Les gorilles de l’Ouest nous prouvent une fois de plus que les décisions de groupe ne sont pas l’apanage des humains. Ces grands singes, que l’on pourrait croire guidés par un chef tout-puissant, révèlent au contraire une organisation bien plus nuancée, marquée par un véritable processus collectif de prise de décision. Dans une étude récemment publiée dans Proceedings of the Royal Society B, Lara Nellissen, doctorante à l’Université de Neuchâtel, met en lumière une forme de démocratie animale étonnante au sein de cette espèce, ouvrant de nouvelles perspectives sur l’intelligence collective des primates.
Le « vote » des gorilles : une décision partagée
Pour ces gorilles, dont l’existence repose sur un régime riche en fruits et nécessite une connaissance fine et précise de leur habitat, le déplacement est une affaire sérieuse. Ce n’est pourtant pas le mâle dominant, le légendaire « dos argenté », qui tranche seul sur la direction à prendre. Il doit aussi tenir compte des préférences de ses congénères. D’après les observations de Nellissen et de son équipe dans l’aire protégée de Dzanga Sangha, en République centrafricaine, les gorilles vocalisent de manière spécifique avant tout déplacement important. Ces grognements, loin d’être de simples bruits, jouent un rôle crucial : ils permettent aux membres du groupe d’émettre leur avis, à la manière d’un vote
Un consensus vocal : la démocratie des primates
Pendant les cinq minutes qui précèdent le départ, les vocalisations augmentent de manière significative, signe d’une intense concertation collective. « Il est plausible que ces grognements fonctionnent comme des votes sur un projet commun », expliquent les chercheurs. Ce comportement, déjà observé chez d’autres animaux sociaux comme les suricates ou les macaques, laisse penser que les gorilles sont également dotés d’une forme de régulation sociale complexe, où l’opinion collective prime sur la hiérarchie.
Les chercheurs ont en effet constaté que, même si tous les adultes initient parfois un départ en s’éloignant du groupe, la probabilité que celui-ci suive augmente nettement lorsque les grognements se multiplient. Ainsi, plus le nombre de gorilles exprimant leur « avis » est élevé, plus il est probable que le groupe se mette en mouvement, un phénomène qui rappelle un système de « quorum » : une fois qu’un nombre seuil d’individus a « voté » en faveur d’un mouvement, tous s’y rallient.
Une intelligence animale méconnue
Ces résultats nous incitent à reconsidérer notre perception de l’intelligence animale et de l’organisation sociale des grands singes. Bien loin d’être des êtres passifs se pliant aux ordres d’un chef, les gorilles de l’Ouest démontrent une capacité de coopération et d’écoute collective, où chaque individu semble avoir son mot à dire.
Le défi à venir pour les scientifiques est désormais de décrypter plus en profondeur le contenu des échanges entre les gorilles. Que signifient précisément ces grognements ? Les chercheurs espèrent que, grâce à l’aide précieuse des pisteurs Ba’Akas, des chasseurs-cueilleurs autochtones capables de distinguer chaque individu par ses vocalisations, ils pourront percer le mystère de cette forme de communication.

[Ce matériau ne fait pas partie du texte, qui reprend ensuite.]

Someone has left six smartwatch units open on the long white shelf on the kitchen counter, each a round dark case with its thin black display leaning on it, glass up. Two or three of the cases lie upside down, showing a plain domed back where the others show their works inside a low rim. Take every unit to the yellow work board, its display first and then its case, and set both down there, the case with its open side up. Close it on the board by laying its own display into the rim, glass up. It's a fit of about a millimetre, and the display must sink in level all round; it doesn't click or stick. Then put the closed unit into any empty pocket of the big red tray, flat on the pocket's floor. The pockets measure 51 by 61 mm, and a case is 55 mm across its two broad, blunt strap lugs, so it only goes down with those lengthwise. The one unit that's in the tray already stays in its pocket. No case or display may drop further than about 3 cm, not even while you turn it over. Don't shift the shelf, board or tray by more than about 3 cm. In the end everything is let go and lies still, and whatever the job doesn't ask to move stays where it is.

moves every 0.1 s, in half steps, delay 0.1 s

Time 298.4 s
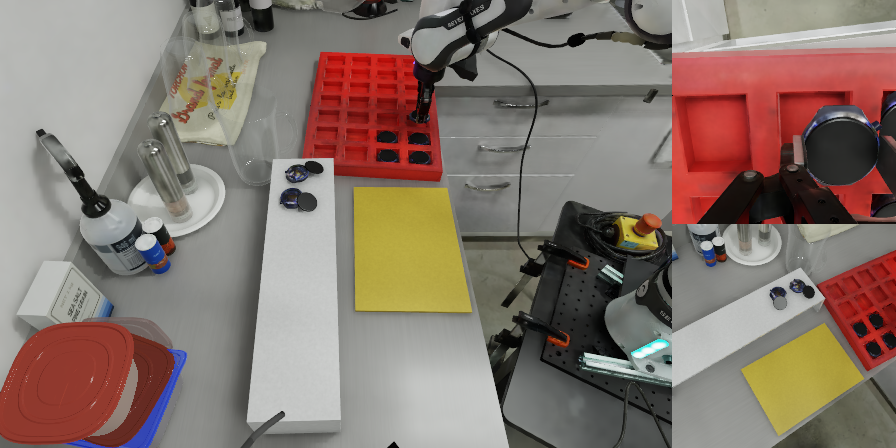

Vers une reconnaissance de l’intelligence collective animale
L’étude de Lara Nellissen, co-supervisée par la primatologue Shelly Masi du Muséum national d’histoire naturelle, marque une avancée significative dans la compréhension des comportements sociaux des animaux. Elle invite à porter un nouveau regard sur des pratiques qui, bien qu’ancrées dans l’instinct de survie, révèlent une sophistication inattendue dans les décisions prises en groupe. Les gorilles de l’Ouest nous montrent ainsi que la démocratie n’est pas qu’une affaire humaine et qu’elle peut être inscrite dans les dynamiques naturelles de bien d’autres espèces.
Alors que notre époque réévalue la relation entre l’homme et l’animal, ces découvertes nous rappellent la richesse et la diversité des intelligences qui peuplent notre planète. Nos cousins gorilles, en nous livrant un aperçu de leur capacité à agir de manière solidaire et concertée, nous donnent une précieuse leçon d’humilité et de respect envers le monde animal.